In „Genius“ ist zu sehen, dass beruflicher Erfolg auch ein Problem fürs Privatleben werden kann.

Firth: Das ist völlig richtig. Einerseits mag ich es, wenn mich eine Rolle ganz und gar in Anspruch nimmt, aber zu Hause ist das eine Belastung. Das gilt für mich wie für jeden Berufstätigen, der sich privat für seine Arbeit einschränkt. Aber in dieser Zeit bin ich für die Menschen, die mit mir zusammenleben, nicht so einfach im Umgang.

Ihre Frau ist ganz eingeschüchtert?

Firth: Das nun auch wieder nicht. Meine Frau ist eine sehr eindrucksvolle Person und sie kennt mich sehr gut. Sie ist sehr scharfsinnig, effizient und kann auch ganz schonungslos in ihrem Urteil sein.

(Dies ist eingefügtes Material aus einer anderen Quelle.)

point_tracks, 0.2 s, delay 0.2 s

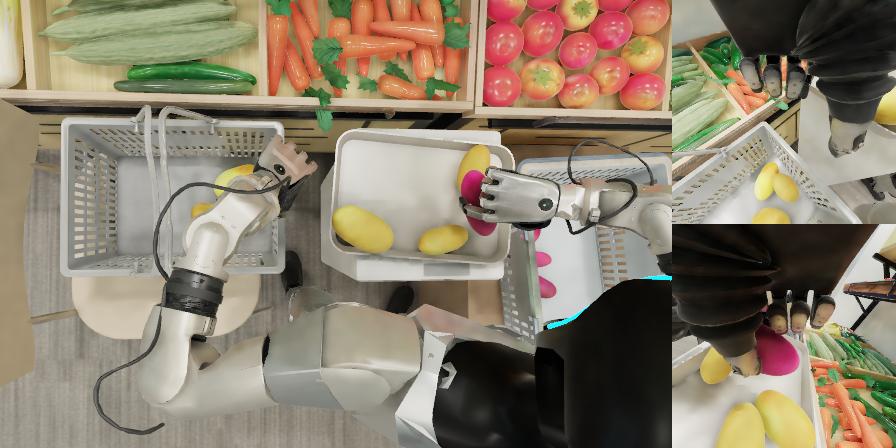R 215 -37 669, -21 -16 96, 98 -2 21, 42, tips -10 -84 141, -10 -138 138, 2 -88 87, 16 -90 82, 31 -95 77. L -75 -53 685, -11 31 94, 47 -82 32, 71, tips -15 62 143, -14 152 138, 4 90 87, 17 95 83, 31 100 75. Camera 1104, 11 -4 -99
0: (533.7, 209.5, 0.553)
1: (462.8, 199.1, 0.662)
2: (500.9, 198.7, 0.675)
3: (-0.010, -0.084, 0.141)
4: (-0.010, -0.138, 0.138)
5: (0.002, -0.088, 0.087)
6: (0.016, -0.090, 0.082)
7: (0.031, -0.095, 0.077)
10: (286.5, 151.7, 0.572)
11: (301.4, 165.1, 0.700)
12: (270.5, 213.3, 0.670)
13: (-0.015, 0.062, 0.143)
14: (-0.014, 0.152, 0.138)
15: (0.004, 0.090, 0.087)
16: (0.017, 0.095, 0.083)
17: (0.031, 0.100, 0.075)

Ihren nächsten Job können wir ja schon in wenigen Wochen erleben, wenn Sie als Mark Darcy im dritten „Bridget Jones“-Film zurückkehren. Machte es wirklich Spaß, die gleiche Rolle zum dritten Mal zu spielen?

Firth: Bei so einem Drehbuch auf jeden Fall. Es war großartig. Da habe ich keine Sekunde gezögert.

Wie wichtig ist Ihnen Geld?

Firth: Ich bin nicht sehr materialistisch eingestellt, aber wegen meiner Familie denke ich anders als in meiner Jugend. Da wollte ich bloß experimentelles Theater machen.

Mögen Sie es, älter zu werden?

Firth: Nicht besonders. Wer genießt es schon, wenn er langsam körperlich abbaut?

Ist das bei Ihnen der Fall?

Firth: Zumindest habe ich nicht mehr die gleiche Energie wie früher. Als ich jung war, war ich nach einem Arbeitstag so aufgeladen, dass ich einfach noch um die Häuser ziehen musste. Da ging ich sogar noch tanzen. Aber jetzt fahre ich sofort nach Hause und ziehe meine Pantoffeln an.